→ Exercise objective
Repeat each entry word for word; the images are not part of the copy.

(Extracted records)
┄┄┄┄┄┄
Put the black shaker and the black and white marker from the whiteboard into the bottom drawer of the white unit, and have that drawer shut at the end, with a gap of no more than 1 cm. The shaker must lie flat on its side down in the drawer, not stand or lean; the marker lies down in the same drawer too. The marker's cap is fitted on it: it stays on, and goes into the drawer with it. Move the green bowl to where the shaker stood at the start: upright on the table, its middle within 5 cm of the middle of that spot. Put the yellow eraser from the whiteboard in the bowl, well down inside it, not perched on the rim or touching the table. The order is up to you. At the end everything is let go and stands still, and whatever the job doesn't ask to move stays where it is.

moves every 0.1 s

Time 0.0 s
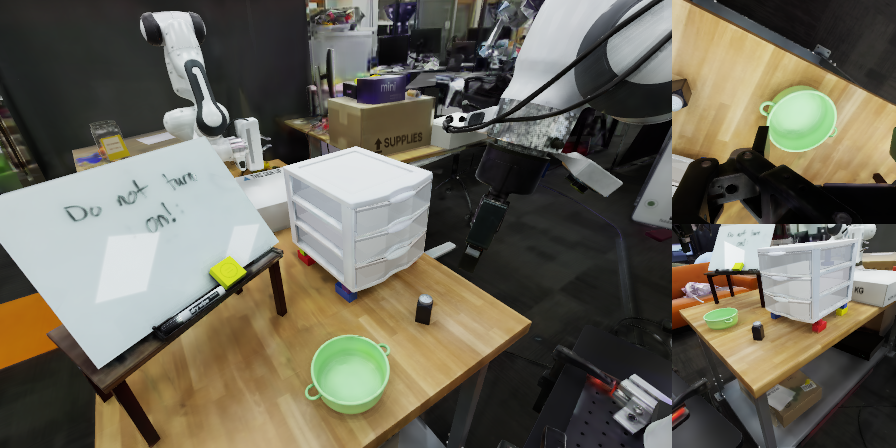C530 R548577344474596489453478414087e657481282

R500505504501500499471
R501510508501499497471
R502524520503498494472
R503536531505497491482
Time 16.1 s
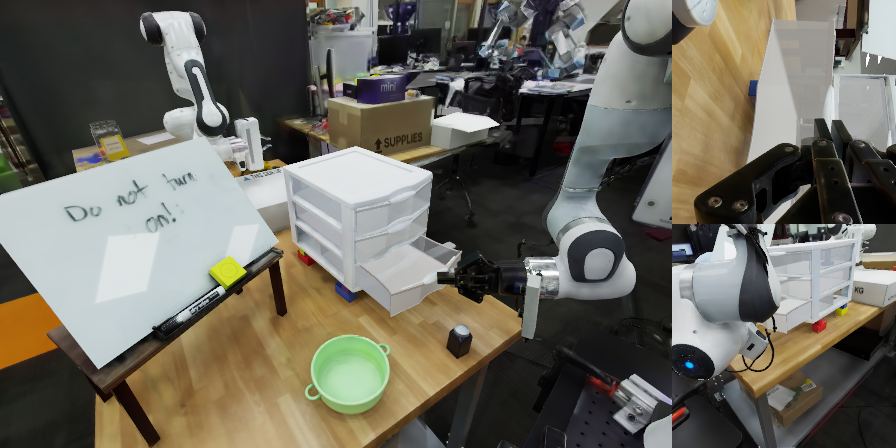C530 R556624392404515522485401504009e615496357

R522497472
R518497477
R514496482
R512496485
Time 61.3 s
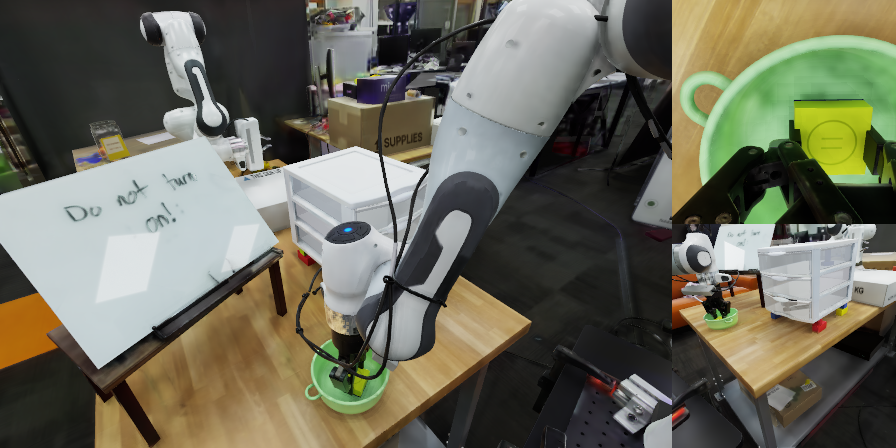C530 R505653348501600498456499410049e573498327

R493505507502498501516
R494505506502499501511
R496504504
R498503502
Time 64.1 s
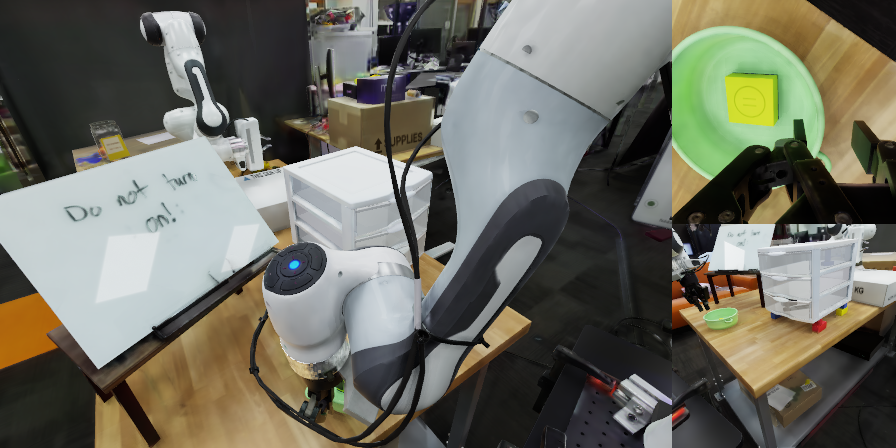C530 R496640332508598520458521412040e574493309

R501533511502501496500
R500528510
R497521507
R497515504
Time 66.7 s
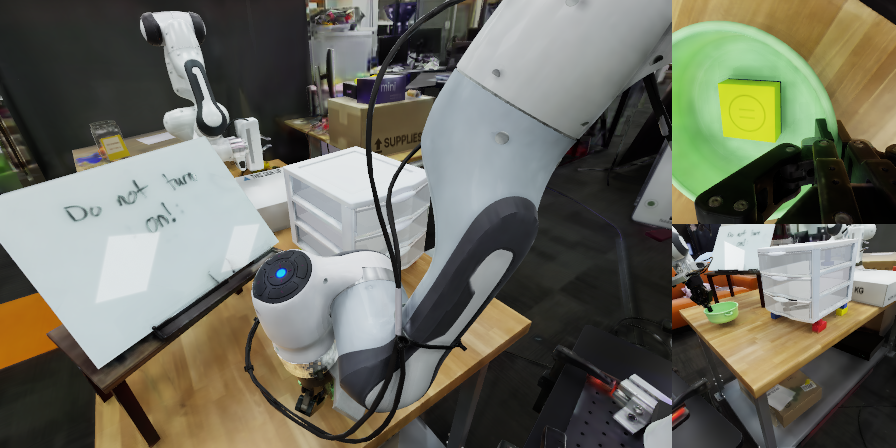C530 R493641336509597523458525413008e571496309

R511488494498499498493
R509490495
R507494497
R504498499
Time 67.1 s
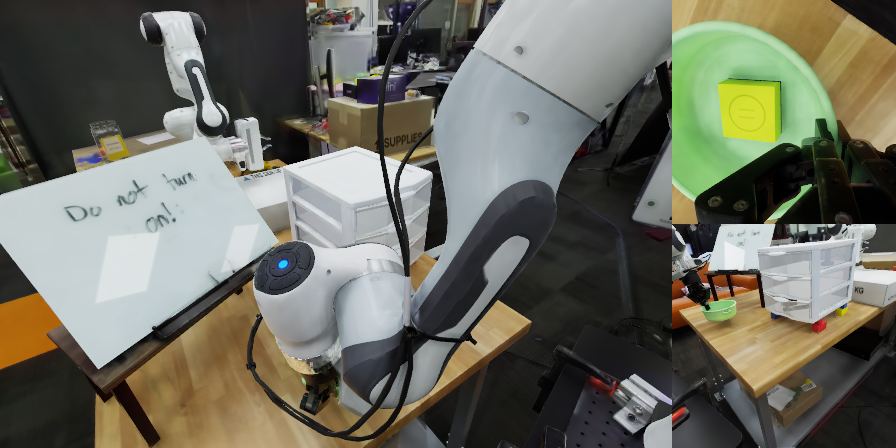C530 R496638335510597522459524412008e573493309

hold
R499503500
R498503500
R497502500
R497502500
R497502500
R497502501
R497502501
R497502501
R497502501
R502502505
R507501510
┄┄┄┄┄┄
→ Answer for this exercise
Put the black shaker and the black and white marker from the whiteboard into the bottom drawer of the white unit, and have that drawer shut at the end, with a gap of no more than 1 cm. The shaker must lie flat on its side down in the drawer, not stand or lean; the marker lies down in the same drawer too. The marker's cap is fitted on it: it stays on, and goes into the drawer with it. Move the green bowl to where the shaker stood at the start: upright on the table, its middle within 5 cm of the middle of that spot. Put the yellow eraser from the whiteboard in the bowl, well down inside it, not perched on the rim or touching the table. The order is up to you. At the end everything is let go and stands still, and whatever the job doesn't ask to move stays where it is.

moves every 0.1 s

Time 0.0 s
C530 R548577344474596489453478414087e657481282

R500505504501500499471
R501510508501499497471
R502524520503498494472
R503536531505497491482
Time 16.1 s
C530 R556624392404515522485401504009e615496357

R522497472
R518497477
R514496482
R512496485
Time 61.3 s
C530 R505653348501600498456499410049e573498327

R493505507502498501516
R494505506502499501511
R496504504
R498503502
Time 64.1 s
C530 R496640332508598520458521412040e574493309

R501533511502501496500
R500528510
R497521507
R497515504
Time 66.7 s
C530 R493641336509597523458525413008e571496309

R511488494498499498493
R509490495
R507494497
R504498499
Time 67.1 s
C530 R496638335510597522459524412008e573493309

hold
R499503500
R498503500
R497502500
R497502500
R497502500
R497502501
R497502501
R497502501
R497502501
R502502505
R507501510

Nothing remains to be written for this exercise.